Re: More fun with unmounting ESTALE directories.

Chuck Lever <chuck.lever@xxxxxxxxxx> · Mon, 18 Feb 2013 10:36:52 -0500

On Feb 18, 2013, at 7:41 AM, Jeff Layton <jlayton@xxxxxxxxxx> wrote:

> On Mon, 18 Feb 2013 13:25:09 +1100
> NeilBrown <neilb@xxxxxxx> wrote:
> 
>> On Thu, 14 Feb 2013 10:42:30 -0500 Jeff Layton <jlayton@xxxxxxxxxx> wrote:
>> 
>>> On Tue, 12 Feb 2013 11:38:13 +1100
>>> NeilBrown <neilb@xxxxxxx> wrote:
>>> 
>>>> 
>>>> I've been exploring difficulties with unmounting stale directories and
>>>> discovered another bug.
>>>> 
>>>> If I:
>>>> 
>>>> SERVER:  mkdir /foo/bar  #and make sure it is exported
>>>> CLIENT:  mount -o vers=4 server:/foo/bar /mnt
>>>> SERVER:  rm -r /foo
>>>> CLIENT:  > /mnt/baz # gets an error of course
>>>> CLIENT:  ls -l /mnt # error again
>>>> CLIENT:  umount /mnt
>>>> 
>>>> The result of that last command is:
>>>> 
>>>> /mnt was not found in /proc/mounts
>>>> /mnt was not found in /proc/mounts
>>>> 
>>>> Strange?
>>>> 
>>>> cat /proc/mounts
>>>> 
>>>> .....
>>>> 10.0.2.2://foo/bar /mnt\040(deleted) nfs4 rw,relatime,vers=4,rsize=1048576,wsize=1048576,namlen=255,hard,proto=tcp,timeo=600,retrans=2,sec=sys,clientaddr=10.0.2.15,minorversion=0,local_lock=none,addr=10.0.2.2 0 0
>>>> ....
>>>> 
>>>> Notice the "\040(deleted)".
>>>> 
>>>> NFS has unhashed that directory because it is obviously bad, and d_path()

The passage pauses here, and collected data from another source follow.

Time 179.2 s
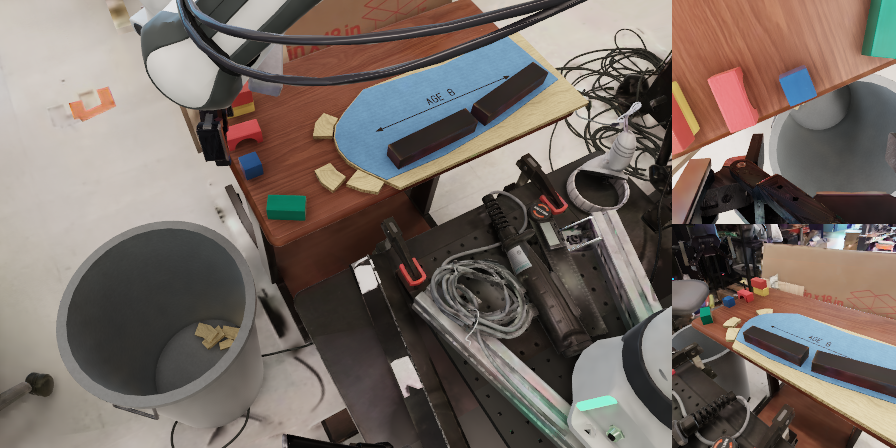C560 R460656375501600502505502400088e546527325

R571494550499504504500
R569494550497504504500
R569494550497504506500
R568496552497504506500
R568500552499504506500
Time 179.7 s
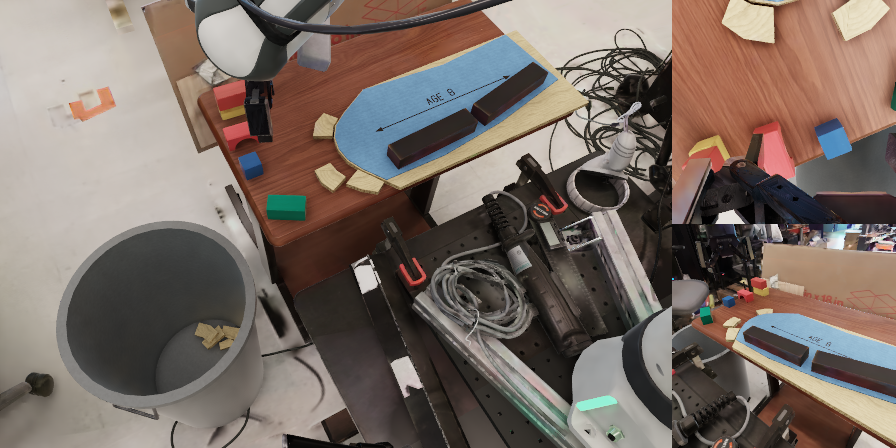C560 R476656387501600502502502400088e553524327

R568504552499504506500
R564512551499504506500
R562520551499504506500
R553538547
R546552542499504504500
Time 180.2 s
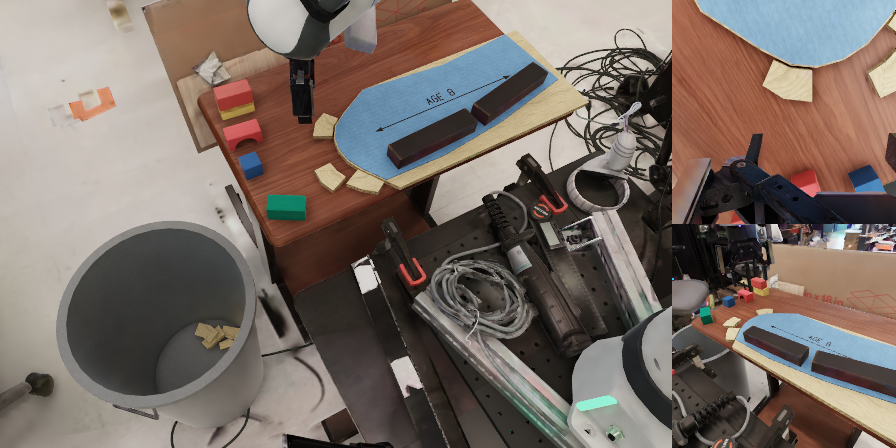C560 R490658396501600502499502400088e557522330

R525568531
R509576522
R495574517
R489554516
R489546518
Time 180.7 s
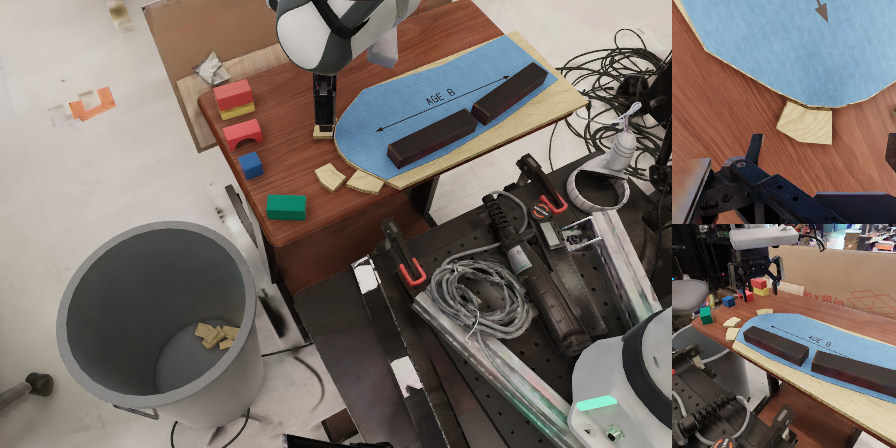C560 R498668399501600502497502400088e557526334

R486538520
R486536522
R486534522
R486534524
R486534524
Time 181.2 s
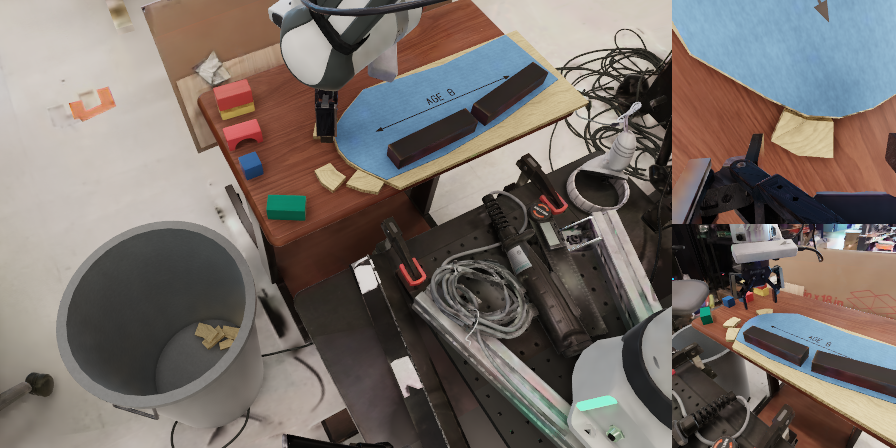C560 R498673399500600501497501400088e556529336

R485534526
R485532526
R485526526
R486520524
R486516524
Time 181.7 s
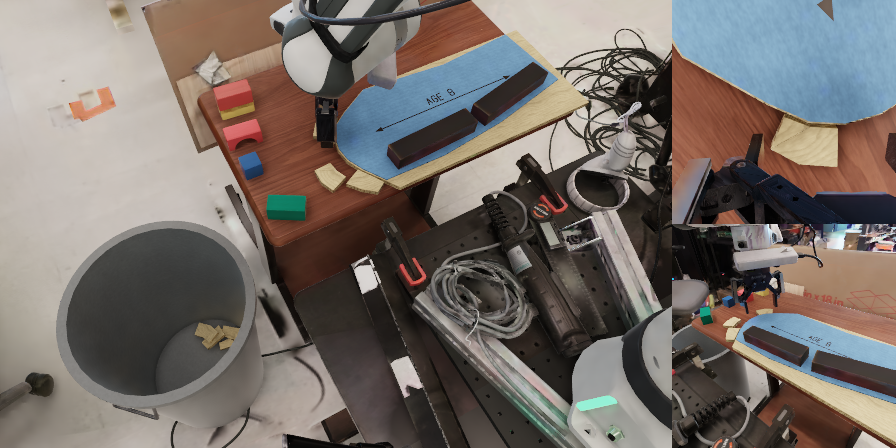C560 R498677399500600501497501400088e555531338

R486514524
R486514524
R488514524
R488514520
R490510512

>>>> notices and adds " (deleted)".
>>>> 
>>>> Now I might be able to argue that NFS shouldn't be unhashing a directory that
>>>> is a mountpoint - it certainly seems strange behaviour.
>>>> 
>>>> But I think I can more strongly argue that /proc/mounts shouldn't be showing
>>>> the mounted directory, but instead the directory that it is mounted on.

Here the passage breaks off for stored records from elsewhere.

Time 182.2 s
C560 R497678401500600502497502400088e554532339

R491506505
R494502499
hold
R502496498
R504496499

>>>> Obviously these both have the same name so it shouldn't matter ... except
>>>> that here is a case where it does.
>>>> 
>>>> I "fixed" it with
>>>> 
>>>> --- a/fs/proc_namespace.c
>>>> +++ b/fs/proc_namespace.c
>>>> @@ -93,7 +93,7 @@ static int show_vfsmnt(struct seq_file *m, struct vfsmount *mnt)
>>>> {
>>>> 	struct mount *r = real_mount(mnt);
>>>> 	int err = 0;
>>>> -	struct path mnt_path = { .dentry = mnt->mnt_root, .mnt = mnt };
>>>> +	struct path mnt_path = { .dentry = r->mnt_mountpoint, .mnt = &(r->mnt_parent)->mnt };
>>>> 	struct super_block *sb = mnt_path.dentry->d_sb;
>>>> 
>>>> 	if (sb->s_op->show_devname) {
>>>> 
>>>> though I suspect that isn't safe and needs some locking.
>>>> 
>>>> Probably both should be fixed:  NFS should not invalidate any mounted
>>>> directory, and show_vfsmnt() should report the mointpoint, not the mounted
>>>> directory.
>>>> 
>>>> I can't figure out any way to get NFS to not invalidate the mounted directory.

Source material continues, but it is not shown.